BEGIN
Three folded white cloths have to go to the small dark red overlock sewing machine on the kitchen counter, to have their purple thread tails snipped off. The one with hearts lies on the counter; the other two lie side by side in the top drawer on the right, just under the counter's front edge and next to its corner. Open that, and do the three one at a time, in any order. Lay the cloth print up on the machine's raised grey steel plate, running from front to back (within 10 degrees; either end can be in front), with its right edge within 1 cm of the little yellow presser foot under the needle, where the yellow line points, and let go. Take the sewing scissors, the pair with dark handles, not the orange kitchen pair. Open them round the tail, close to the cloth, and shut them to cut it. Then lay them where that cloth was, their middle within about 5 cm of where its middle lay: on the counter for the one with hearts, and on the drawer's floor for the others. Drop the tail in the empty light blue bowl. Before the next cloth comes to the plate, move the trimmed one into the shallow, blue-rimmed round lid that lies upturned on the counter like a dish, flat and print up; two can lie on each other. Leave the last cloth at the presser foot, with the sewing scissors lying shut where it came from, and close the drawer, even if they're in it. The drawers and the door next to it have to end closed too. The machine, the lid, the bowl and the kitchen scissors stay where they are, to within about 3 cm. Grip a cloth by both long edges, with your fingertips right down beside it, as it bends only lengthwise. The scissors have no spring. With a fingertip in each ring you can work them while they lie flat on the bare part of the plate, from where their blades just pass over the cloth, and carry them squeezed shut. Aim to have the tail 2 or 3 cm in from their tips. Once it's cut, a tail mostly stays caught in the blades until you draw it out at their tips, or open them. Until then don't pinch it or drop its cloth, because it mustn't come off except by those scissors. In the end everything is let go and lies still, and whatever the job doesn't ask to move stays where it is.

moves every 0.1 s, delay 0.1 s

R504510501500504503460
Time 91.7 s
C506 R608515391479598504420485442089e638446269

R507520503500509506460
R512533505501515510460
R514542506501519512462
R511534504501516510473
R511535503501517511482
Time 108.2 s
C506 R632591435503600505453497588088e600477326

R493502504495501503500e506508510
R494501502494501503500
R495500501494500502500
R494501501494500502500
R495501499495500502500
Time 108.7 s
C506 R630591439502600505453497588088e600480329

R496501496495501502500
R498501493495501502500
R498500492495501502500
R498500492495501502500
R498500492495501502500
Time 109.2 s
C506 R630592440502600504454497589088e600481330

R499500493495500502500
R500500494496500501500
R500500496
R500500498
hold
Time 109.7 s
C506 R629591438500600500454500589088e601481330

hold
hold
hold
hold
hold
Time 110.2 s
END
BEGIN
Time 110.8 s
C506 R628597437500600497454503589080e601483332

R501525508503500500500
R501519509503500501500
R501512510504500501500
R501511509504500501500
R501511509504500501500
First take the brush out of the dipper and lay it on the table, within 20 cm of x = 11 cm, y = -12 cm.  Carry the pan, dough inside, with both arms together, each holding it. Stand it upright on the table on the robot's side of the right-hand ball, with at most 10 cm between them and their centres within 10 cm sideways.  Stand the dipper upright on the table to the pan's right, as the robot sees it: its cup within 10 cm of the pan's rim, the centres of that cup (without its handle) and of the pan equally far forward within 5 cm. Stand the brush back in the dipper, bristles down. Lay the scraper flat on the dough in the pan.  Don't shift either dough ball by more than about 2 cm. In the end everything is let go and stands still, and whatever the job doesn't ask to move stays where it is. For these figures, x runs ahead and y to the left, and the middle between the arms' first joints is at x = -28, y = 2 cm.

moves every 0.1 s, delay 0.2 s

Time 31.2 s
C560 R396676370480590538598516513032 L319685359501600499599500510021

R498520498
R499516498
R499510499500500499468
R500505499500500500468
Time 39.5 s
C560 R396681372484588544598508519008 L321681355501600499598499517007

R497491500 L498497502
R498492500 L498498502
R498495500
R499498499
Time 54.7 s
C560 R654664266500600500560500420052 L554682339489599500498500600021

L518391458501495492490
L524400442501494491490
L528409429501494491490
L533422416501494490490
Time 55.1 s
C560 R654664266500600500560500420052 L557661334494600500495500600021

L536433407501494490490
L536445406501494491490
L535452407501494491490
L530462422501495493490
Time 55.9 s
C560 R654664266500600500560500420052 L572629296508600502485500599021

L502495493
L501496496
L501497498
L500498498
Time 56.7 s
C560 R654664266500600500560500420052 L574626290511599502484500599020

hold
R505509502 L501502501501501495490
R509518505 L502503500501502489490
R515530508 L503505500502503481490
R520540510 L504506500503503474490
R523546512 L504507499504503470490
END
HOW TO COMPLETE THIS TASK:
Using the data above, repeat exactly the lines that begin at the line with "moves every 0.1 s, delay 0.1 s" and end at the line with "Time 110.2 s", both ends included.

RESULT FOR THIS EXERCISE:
moves every 0.1 s, delay 0.1 s

R504510501500504503460
Time 91.7 s
C506 R608515391479598504420485442089e638446269

R507520503500509506460
R512533505501515510460
R514542506501519512462
R511534504501516510473
R511535503501517511482
Time 108.2 s
C506 R632591435503600505453497588088e600477326

R493502504495501503500e506508510
R494501502494501503500
R495500501494500502500
R494501501494500502500
R495501499495500502500
Time 108.7 s
C506 R630591439502600505453497588088e600480329

R496501496495501502500
R498501493495501502500
R498500492495501502500
R498500492495501502500
R498500492495501502500
Time 109.2 s
C506 R630592440502600504454497589088e600481330

R499500493495500502500
R500500494496500501500
R500500496
R500500498
hold
Time 109.7 s
C506 R629591438500600500454500589088e601481330

hold
hold
hold
hold
hold
Time 110.2 s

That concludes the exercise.